第167話【壁も失敗も後悔も成長してる証だよ】
僕らは、4丁目ゲートから出て、大通公園をゆっくりとした足取りで、途中で、僕以外は装備の点検を行いつつ、7丁目ゲートに向かって歩いていた。
中階層まで前に使ったエレベーターを使おうって話になったんだ。
そんな僕の後ろをトボトボ歩く相馬さんと鴨月くんなんだけどさ……。
本当に落ち込みっぷりが半端なくて、ああ、もうどう声を掛けたらいいかって、さすがの僕も迷うんだよね。
そんなに気にすることでもないんだけどなあ、って僕は思うんだよ。
結局、挫折って、到達点の一種で、成長って、それに対する障害ってのは人によるけど、割とそれこそが成長の証明になってる場合があるわけで、だから、相馬さんもそれほど落ち込むべきではないのになって思うんだよ。
つまり、伸びてる自分が、その問題にぶち当たった事について、抵抗を感じる前に、この問題が、障害が目の前にある事に付いて、人は喜ぶべきなんだよ。
僕なんて、今じゃ、自分がいつ伸びたのかわからない時に、母さんがボキって折ってくれるんで、その瞬間に『ああ、伸びてた僕』ってそれで気がつく事がほとんどで、むしろ折ってくれる事が前提で成長してしている様なもので、折られないと、還って『え? 僕って成長してない?』って不安になるくらいで、しかも折った後、しつこいくらい踏み潰してくれるから、すっかり平たくなって、何処が主幹で何処か幹なのかわからないくらいの多層構造になっていて、あまつさえハニカム構造みたいに頑強になってしまっているから、もう『折れる』とか言う問題じゃあないけどね、寧ろ畳まれるに近くなっている気がする。経過を考えるとあまりいい事じゃないけど、散々悲惨な目にあった僕だけど結果を考えると良かったとは思っているよ。
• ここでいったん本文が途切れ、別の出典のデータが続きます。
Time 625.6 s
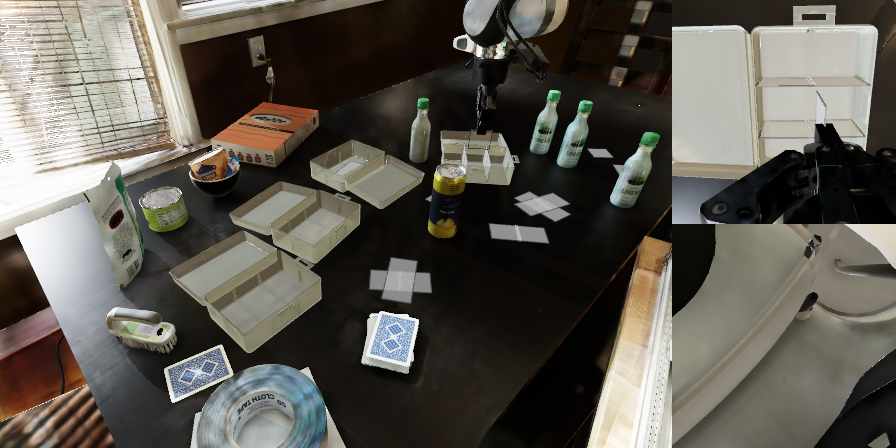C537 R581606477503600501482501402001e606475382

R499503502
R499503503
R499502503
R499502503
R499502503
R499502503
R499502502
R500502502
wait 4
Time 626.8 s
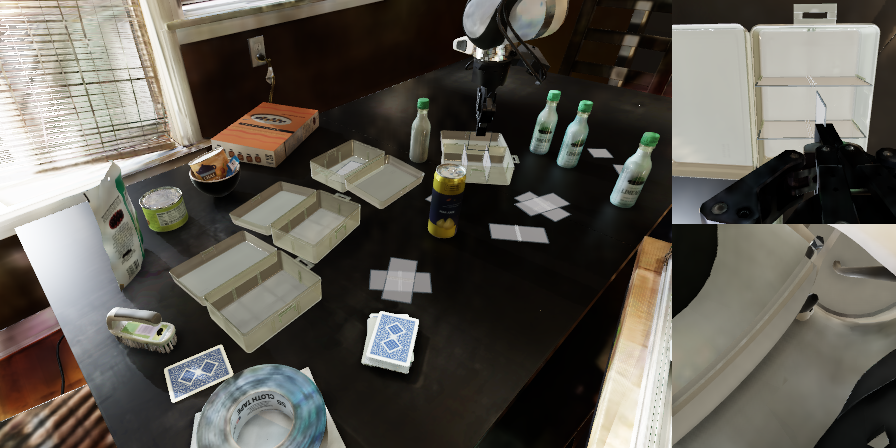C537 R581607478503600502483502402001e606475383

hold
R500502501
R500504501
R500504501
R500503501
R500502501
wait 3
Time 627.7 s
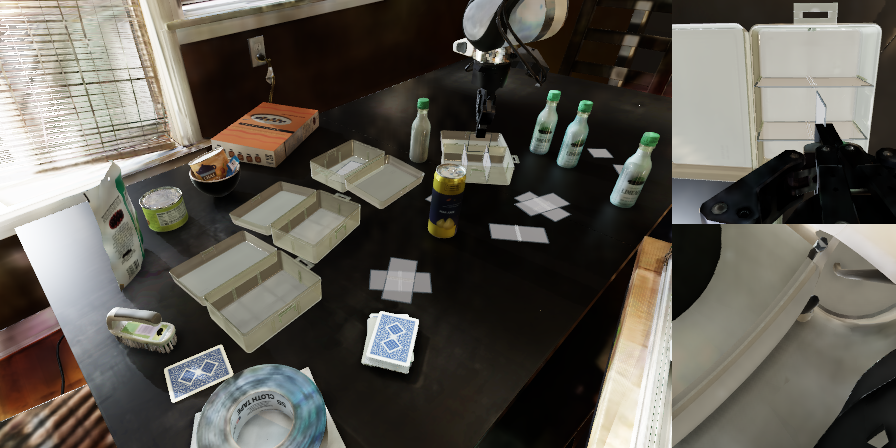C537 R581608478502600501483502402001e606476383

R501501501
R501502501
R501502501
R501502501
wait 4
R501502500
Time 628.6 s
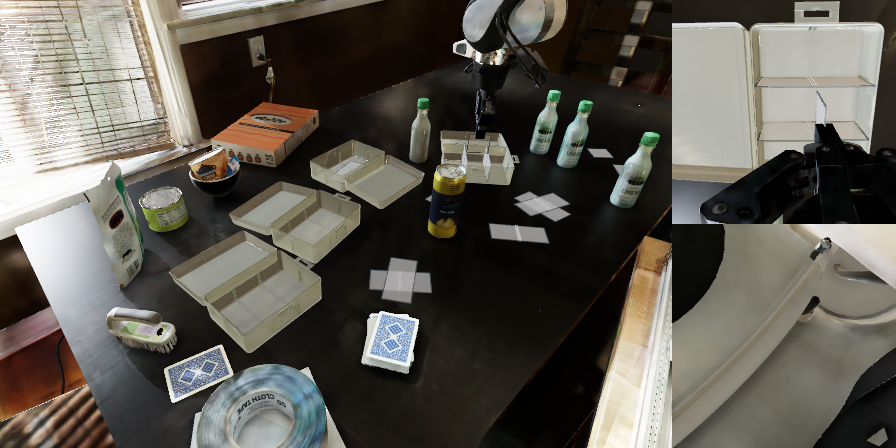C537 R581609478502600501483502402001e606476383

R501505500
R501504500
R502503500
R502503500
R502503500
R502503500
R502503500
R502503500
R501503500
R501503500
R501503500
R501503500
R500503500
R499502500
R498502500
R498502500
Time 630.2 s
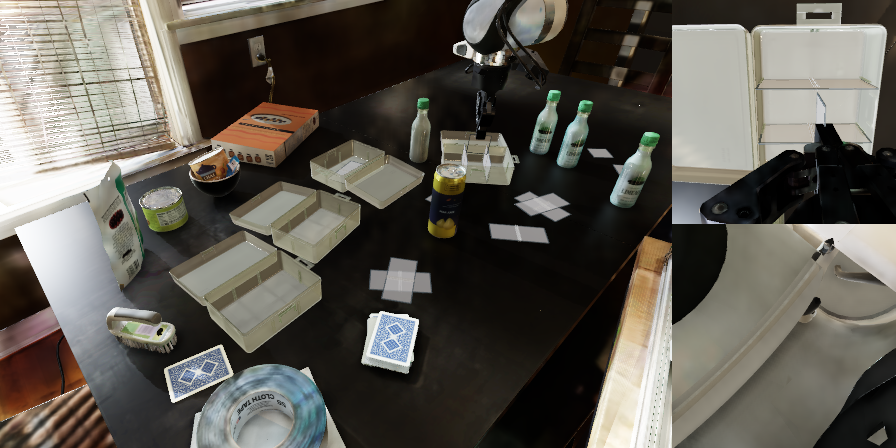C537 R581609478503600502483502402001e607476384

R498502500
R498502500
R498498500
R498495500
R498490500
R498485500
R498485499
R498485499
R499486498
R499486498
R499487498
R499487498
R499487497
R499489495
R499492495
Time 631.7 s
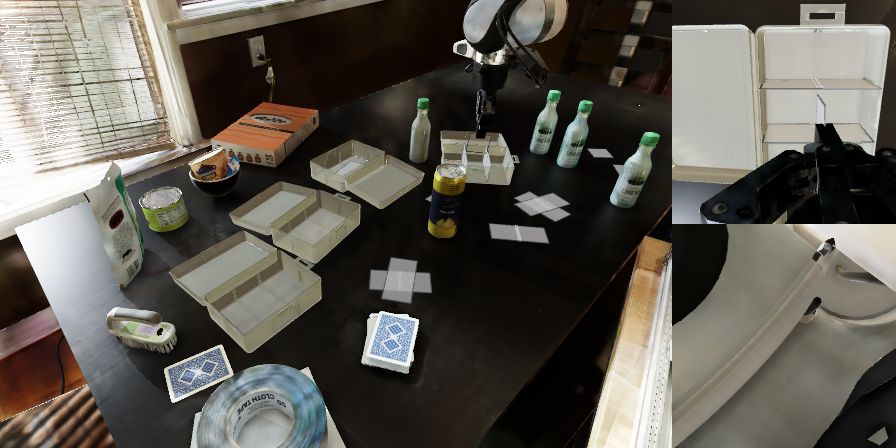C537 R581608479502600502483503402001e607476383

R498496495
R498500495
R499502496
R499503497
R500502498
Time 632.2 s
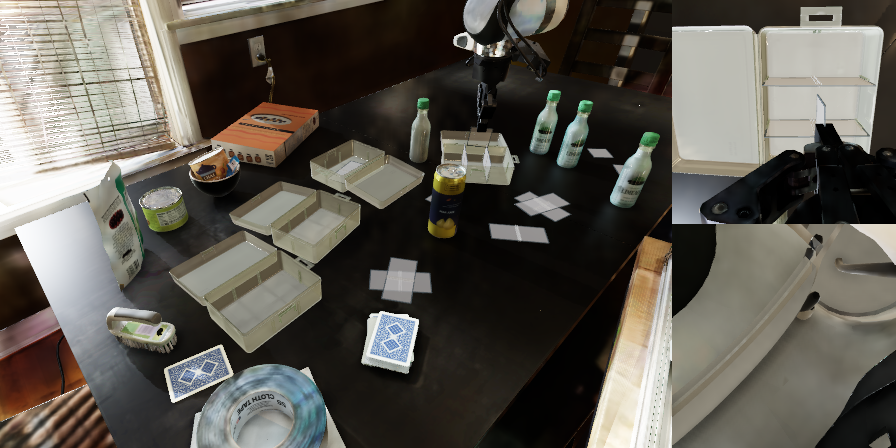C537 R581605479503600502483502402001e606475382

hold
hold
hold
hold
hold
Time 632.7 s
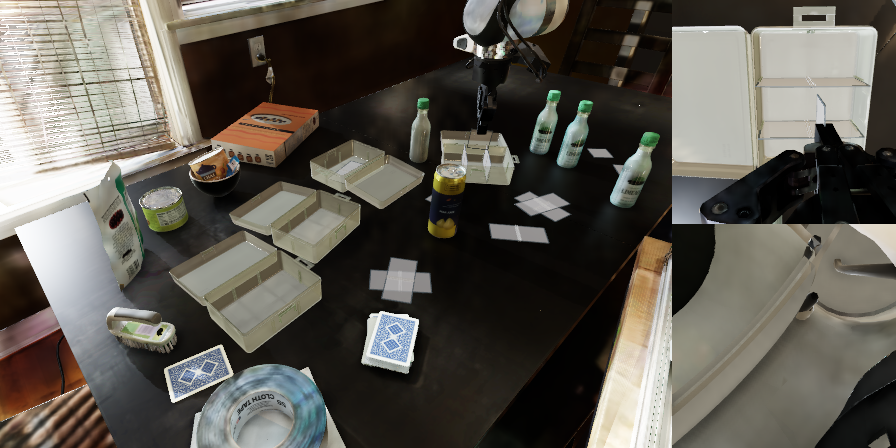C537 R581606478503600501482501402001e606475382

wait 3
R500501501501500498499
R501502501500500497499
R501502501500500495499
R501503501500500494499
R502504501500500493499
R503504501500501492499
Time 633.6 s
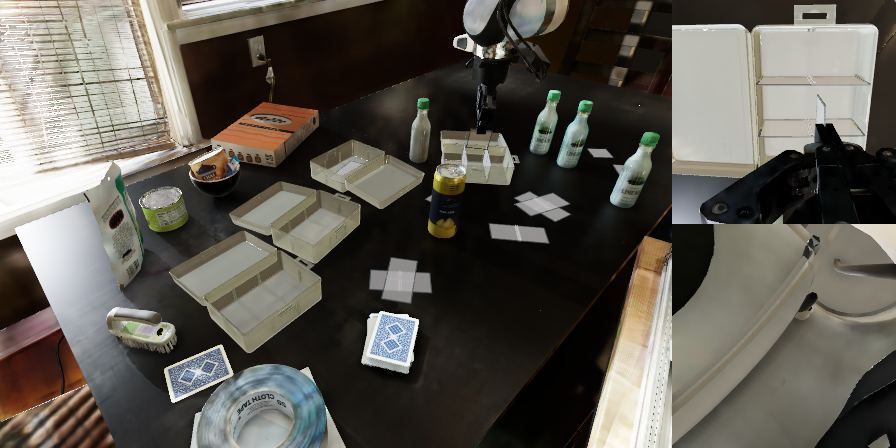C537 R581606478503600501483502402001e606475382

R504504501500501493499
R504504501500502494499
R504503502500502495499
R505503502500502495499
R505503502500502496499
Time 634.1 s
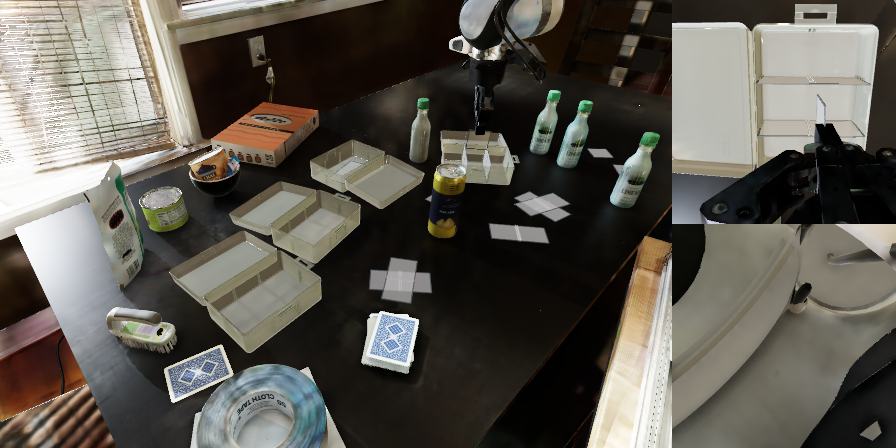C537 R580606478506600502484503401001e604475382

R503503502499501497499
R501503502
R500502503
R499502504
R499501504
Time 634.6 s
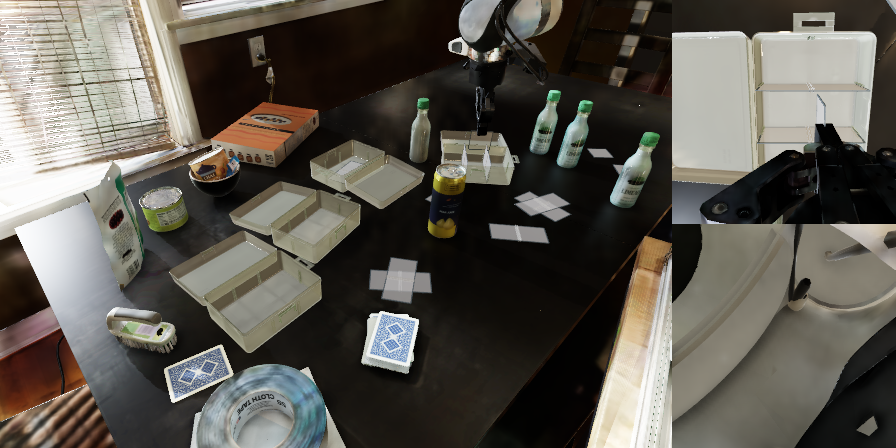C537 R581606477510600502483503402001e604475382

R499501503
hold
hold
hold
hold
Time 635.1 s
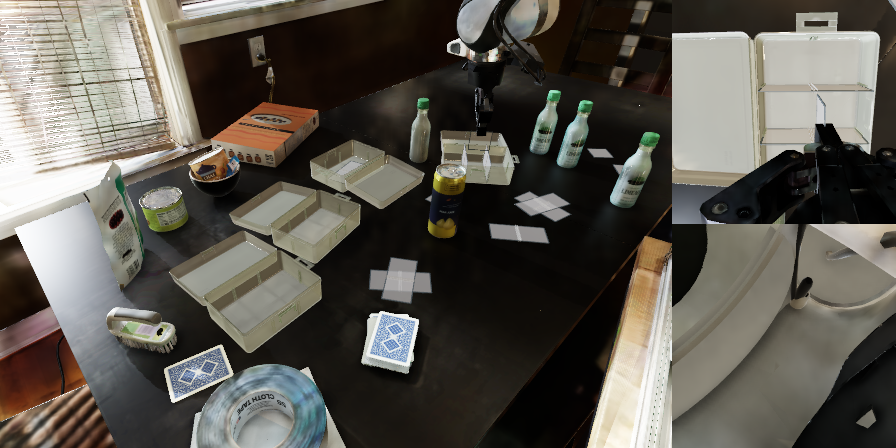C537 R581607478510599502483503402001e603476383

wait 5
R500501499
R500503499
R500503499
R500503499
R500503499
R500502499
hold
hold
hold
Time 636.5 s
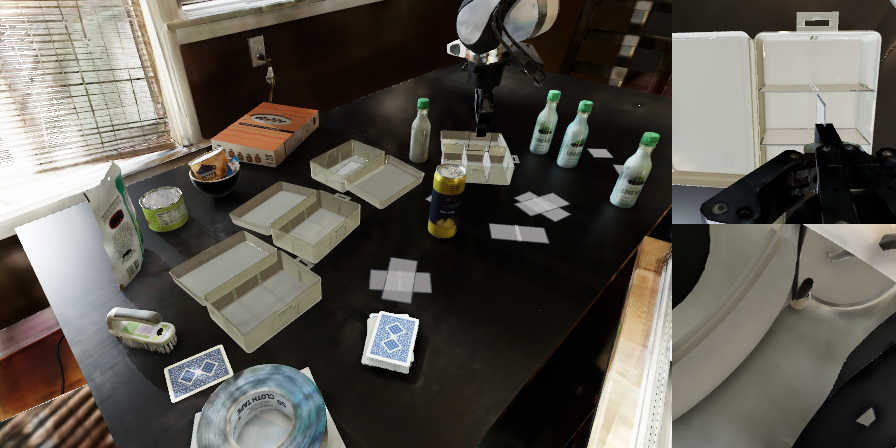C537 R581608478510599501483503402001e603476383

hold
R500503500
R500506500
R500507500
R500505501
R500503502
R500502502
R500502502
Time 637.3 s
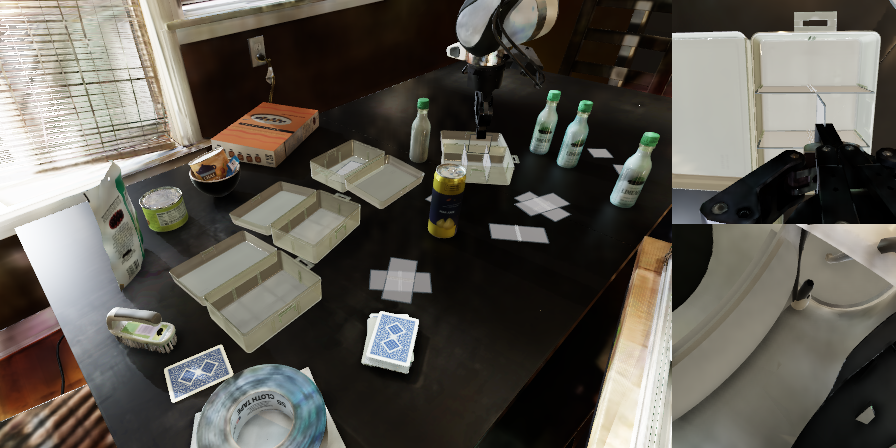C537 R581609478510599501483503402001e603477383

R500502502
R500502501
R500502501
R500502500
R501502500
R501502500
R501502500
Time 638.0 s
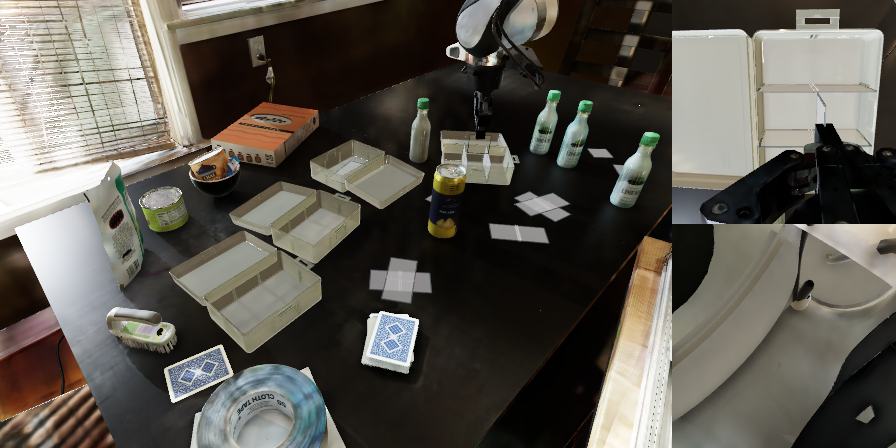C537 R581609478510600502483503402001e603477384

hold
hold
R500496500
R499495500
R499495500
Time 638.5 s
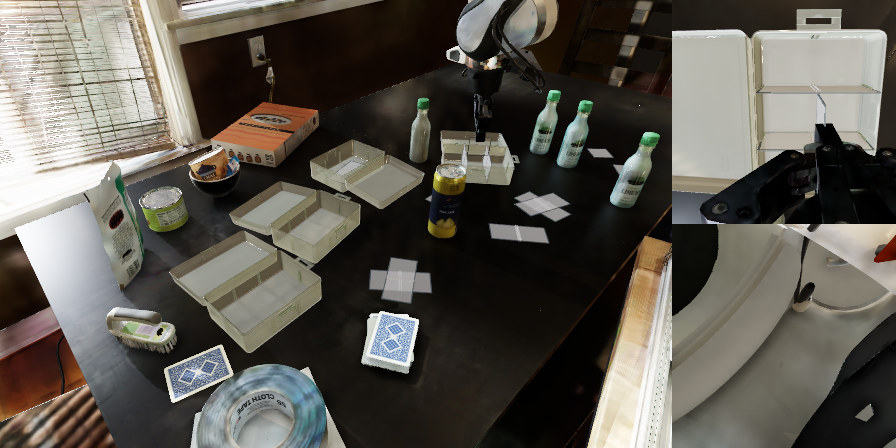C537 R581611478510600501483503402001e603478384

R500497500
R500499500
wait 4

それでも、それなりに優秀な人間が挫折するってのは大変な事で、真壁家の長女事、喜耒薫子さんが、何が原因で落ち込んでいたかは知らないけど、立ち直るまで相当時間がかかったって言ってた。
曰く現実を現実の物と認識するのと視認するのと、受け入れるのって、それなりの覚悟が違うらしい。
だから、相馬さんのこの落ち込みっプリってのは彼女がいかに優秀だったかってコトで、それなりの高さから落ちないとこうはならないって証拠でもあるんだよなあ。
だからって、僕みたいなノービスで主だった戦闘スキルも無い僕がさ、複合的にスキルを持って覚醒している、スカウト組の中でもエリートクラスの、更に、スポーツ有名少女として、かつて全国区だった程の身体能力の持ち主に対して一体何を言えばいいのかって話だよ。
そんな相馬さんは、泣きべそかきながら僕をじっと見つめてる、なんかもういたたまれないんだけど、
「何も言ってくれないんですね」
って言われる。
うーん、ひとまず。
「気にしないで」
一体、何が起こっているか全くわからない僕としても、とっても無責任な台詞なんだけどさ、多分、これしか言いようが無い。
「気にしますよ、だって、私の所為なんですから」
「そうなんだろうけどさ、でも仕方なかったんだよ」
何がどう仕方なかったか今ひとつわからないけど。もうこう言う形になってしまっているんだから、過去を振り返っても仕方ないじゃん、ってなるよね。